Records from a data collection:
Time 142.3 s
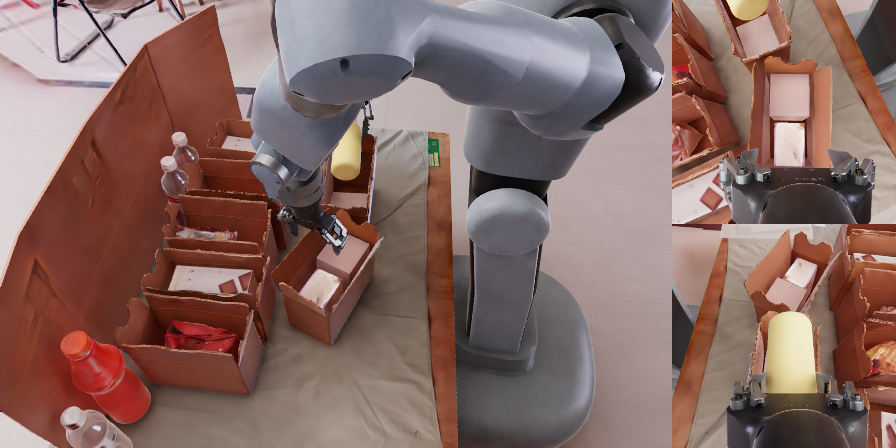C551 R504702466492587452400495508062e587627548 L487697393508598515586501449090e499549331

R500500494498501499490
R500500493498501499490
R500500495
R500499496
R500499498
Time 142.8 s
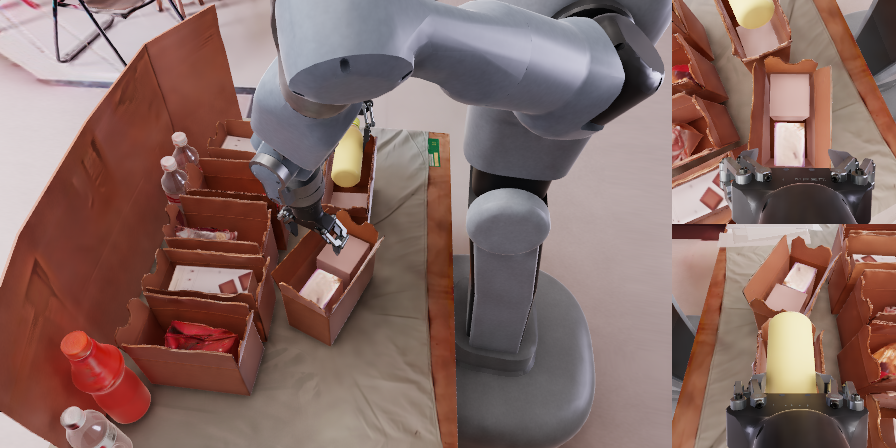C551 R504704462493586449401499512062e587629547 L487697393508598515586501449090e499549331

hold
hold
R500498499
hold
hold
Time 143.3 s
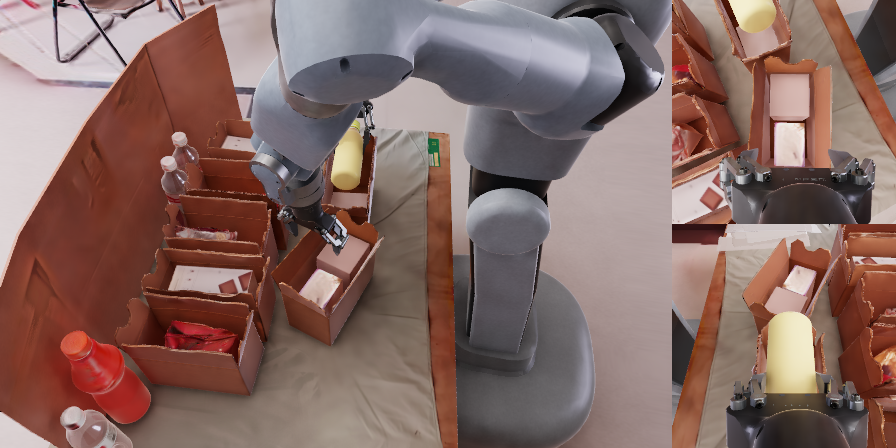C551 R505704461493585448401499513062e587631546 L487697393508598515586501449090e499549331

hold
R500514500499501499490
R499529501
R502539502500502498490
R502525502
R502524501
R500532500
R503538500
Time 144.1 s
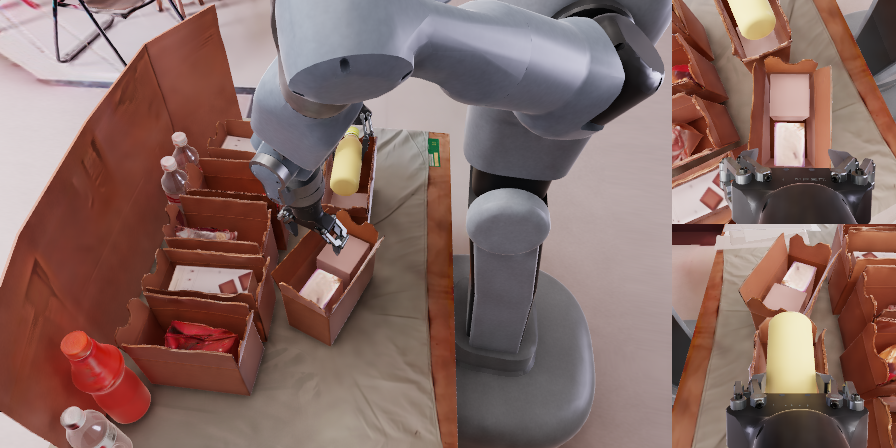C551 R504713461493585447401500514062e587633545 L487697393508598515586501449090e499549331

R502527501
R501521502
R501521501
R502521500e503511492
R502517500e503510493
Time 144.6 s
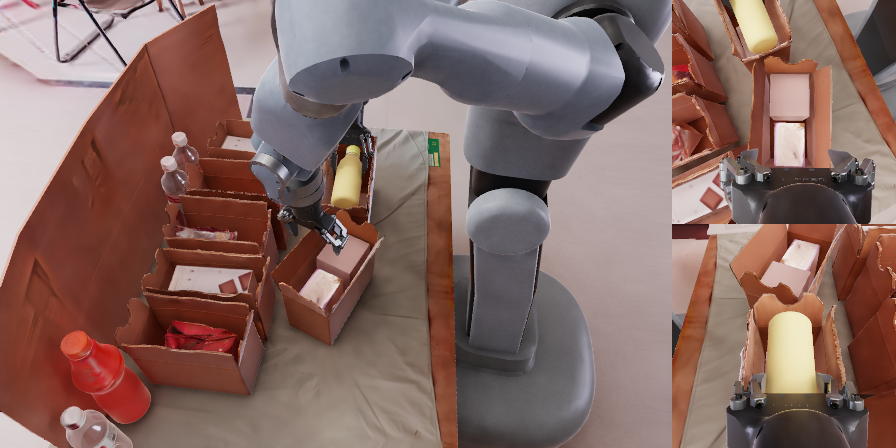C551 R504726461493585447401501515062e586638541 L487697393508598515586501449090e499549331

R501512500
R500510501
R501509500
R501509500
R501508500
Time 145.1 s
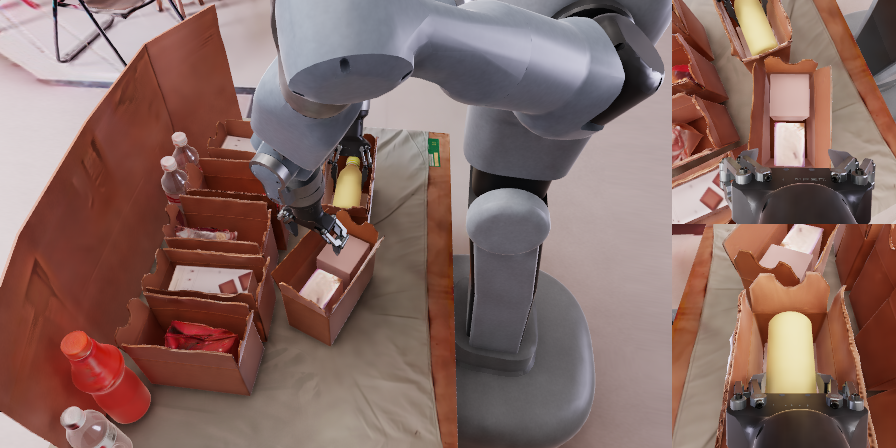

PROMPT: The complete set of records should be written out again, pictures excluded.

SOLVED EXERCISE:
Time 142.3 s
C551 R504702466492587452400495508062e587627548 L487697393508598515586501449090e499549331

R500500494498501499490
R500500493498501499490
R500500495
R500499496
R500499498
Time 142.8 s
C551 R504704462493586449401499512062e587629547 L487697393508598515586501449090e499549331

hold
hold
R500498499
hold
hold
Time 143.3 s
C551 R505704461493585448401499513062e587631546 L487697393508598515586501449090e499549331

hold
R500514500499501499490
R499529501
R502539502500502498490
R502525502
R502524501
R500532500
R503538500
Time 144.1 s
C551 R504713461493585447401500514062e587633545 L487697393508598515586501449090e499549331

R502527501
R501521502
R501521501
R502521500e503511492
R502517500e503510493
Time 144.6 s
C551 R504726461493585447401501515062e586638541 L487697393508598515586501449090e499549331

R501512500
R500510501
R501509500
R501509500
R501508500
Time 145.1 s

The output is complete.